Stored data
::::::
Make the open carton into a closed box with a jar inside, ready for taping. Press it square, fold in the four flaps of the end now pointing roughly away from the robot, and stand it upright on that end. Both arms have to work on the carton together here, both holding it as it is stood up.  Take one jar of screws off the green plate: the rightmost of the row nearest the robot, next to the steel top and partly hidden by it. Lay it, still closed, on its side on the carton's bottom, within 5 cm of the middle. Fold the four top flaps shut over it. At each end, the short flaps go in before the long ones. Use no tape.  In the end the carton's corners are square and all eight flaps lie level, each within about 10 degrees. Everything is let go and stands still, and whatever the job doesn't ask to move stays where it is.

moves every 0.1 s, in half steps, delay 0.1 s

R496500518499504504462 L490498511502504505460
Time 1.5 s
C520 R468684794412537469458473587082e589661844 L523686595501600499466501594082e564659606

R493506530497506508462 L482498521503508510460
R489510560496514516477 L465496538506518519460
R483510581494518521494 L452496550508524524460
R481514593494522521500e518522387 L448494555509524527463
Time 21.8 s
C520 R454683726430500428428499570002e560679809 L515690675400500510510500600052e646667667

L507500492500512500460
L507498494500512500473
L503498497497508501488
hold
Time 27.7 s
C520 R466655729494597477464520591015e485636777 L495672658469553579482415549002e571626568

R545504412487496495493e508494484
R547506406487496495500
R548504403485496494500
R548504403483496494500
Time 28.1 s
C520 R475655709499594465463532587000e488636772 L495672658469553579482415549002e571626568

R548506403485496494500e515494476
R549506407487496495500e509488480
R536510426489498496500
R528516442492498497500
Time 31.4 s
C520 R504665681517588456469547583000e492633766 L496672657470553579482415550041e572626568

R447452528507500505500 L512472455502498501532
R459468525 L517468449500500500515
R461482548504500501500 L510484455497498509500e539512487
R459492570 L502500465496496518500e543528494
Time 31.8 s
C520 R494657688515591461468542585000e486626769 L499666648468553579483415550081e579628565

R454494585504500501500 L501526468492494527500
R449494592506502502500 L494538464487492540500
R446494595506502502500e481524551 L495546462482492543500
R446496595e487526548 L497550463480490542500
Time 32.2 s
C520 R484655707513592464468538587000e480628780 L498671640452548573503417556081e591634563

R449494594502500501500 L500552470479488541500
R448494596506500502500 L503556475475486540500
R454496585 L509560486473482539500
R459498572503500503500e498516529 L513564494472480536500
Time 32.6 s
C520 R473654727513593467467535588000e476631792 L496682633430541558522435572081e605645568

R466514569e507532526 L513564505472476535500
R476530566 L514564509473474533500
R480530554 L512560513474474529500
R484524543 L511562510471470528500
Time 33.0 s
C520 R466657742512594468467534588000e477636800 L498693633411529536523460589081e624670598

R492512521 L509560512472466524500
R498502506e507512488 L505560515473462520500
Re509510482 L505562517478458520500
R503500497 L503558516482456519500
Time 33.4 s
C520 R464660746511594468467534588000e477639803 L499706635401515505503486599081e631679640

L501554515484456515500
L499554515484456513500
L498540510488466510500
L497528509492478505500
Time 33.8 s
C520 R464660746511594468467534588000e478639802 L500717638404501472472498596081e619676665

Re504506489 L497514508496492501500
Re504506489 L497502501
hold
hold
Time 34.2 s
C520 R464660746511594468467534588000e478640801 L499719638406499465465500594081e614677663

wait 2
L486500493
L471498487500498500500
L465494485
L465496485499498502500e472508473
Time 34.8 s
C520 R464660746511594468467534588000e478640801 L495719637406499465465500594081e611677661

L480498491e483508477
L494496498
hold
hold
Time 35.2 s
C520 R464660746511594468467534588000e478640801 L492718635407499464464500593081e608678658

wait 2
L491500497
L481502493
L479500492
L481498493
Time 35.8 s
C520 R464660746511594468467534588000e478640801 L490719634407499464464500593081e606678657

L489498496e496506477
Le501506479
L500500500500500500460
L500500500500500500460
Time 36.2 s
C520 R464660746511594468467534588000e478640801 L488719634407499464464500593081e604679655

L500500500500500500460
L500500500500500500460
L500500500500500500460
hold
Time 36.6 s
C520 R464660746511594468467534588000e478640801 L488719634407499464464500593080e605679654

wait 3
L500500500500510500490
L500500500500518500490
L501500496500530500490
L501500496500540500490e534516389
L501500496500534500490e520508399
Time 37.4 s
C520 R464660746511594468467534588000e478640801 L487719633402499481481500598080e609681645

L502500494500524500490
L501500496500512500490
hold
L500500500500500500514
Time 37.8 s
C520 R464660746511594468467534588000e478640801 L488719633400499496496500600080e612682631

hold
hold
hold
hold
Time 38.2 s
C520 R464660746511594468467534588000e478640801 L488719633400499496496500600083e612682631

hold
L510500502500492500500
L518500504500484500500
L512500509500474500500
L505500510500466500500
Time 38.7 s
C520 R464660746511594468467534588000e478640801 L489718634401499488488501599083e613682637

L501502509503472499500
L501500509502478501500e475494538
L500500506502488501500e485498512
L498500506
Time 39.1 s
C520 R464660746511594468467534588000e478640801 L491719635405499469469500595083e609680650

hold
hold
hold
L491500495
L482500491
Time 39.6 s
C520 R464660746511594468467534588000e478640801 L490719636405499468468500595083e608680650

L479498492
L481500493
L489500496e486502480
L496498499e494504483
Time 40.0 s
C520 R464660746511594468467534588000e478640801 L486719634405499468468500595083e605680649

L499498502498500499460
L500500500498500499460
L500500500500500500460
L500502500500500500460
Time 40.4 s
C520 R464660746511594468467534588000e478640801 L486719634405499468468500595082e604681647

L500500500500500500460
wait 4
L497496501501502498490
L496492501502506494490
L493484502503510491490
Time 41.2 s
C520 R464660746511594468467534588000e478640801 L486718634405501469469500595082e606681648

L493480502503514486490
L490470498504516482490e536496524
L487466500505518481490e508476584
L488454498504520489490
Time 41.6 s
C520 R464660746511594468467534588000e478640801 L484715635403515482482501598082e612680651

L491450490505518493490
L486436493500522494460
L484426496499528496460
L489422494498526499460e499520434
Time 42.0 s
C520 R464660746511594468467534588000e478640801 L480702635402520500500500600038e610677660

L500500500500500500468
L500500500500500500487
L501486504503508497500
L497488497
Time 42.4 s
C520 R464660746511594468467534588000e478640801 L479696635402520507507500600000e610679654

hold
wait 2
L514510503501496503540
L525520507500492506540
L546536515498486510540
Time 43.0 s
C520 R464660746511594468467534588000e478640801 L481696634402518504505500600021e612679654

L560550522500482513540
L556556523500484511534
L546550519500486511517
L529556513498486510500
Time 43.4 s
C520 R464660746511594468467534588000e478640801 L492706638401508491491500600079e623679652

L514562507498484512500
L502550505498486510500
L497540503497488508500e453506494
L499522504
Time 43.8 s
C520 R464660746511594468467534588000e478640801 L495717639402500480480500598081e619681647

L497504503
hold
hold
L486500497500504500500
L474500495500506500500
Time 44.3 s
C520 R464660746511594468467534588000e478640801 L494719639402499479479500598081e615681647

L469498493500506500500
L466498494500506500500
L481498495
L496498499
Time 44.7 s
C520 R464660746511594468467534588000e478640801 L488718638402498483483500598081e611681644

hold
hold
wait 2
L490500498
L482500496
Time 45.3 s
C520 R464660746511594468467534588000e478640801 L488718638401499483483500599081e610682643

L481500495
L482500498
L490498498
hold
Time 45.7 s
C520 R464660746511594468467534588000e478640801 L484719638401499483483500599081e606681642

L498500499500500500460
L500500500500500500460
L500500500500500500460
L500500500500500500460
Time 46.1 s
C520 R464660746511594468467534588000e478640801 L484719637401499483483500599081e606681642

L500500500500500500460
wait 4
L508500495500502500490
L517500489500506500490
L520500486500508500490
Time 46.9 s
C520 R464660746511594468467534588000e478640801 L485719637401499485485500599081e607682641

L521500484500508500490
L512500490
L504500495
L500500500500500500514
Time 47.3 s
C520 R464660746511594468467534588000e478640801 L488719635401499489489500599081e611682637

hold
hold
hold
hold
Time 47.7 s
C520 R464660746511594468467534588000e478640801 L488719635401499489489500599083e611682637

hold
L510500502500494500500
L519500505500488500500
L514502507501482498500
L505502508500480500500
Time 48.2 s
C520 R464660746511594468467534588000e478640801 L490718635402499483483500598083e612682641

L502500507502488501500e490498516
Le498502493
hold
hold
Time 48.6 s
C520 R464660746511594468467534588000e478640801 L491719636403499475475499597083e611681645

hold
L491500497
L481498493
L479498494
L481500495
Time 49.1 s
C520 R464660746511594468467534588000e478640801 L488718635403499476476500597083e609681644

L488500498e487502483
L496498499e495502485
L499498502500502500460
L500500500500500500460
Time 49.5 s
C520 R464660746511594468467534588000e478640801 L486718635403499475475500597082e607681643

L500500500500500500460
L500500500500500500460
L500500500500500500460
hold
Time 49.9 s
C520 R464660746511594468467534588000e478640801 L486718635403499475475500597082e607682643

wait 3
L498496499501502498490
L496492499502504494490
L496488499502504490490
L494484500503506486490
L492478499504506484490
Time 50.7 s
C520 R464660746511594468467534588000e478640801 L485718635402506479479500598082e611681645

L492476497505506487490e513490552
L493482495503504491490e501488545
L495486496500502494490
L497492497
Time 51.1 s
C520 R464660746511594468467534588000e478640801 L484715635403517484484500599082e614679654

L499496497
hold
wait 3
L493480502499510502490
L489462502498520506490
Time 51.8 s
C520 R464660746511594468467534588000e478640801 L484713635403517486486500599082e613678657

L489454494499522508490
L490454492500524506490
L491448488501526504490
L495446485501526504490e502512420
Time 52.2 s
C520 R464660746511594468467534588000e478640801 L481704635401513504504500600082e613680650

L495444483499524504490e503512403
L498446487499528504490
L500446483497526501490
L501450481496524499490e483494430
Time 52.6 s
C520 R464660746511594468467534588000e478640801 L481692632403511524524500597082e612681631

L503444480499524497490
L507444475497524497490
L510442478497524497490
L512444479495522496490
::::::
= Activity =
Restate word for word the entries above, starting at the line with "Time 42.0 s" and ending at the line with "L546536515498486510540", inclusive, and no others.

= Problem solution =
Time 42.0 s
C520 R464660746511594468467534588000e478640801 L480702635402520500500500600038e610677660

L500500500500500500468
L500500500500500500487
L501486504503508497500
L497488497
Time 42.4 s
C520 R464660746511594468467534588000e478640801 L479696635402520507507500600000e610679654

hold
wait 2
L514510503501496503540
L525520507500492506540
L546536515498486510540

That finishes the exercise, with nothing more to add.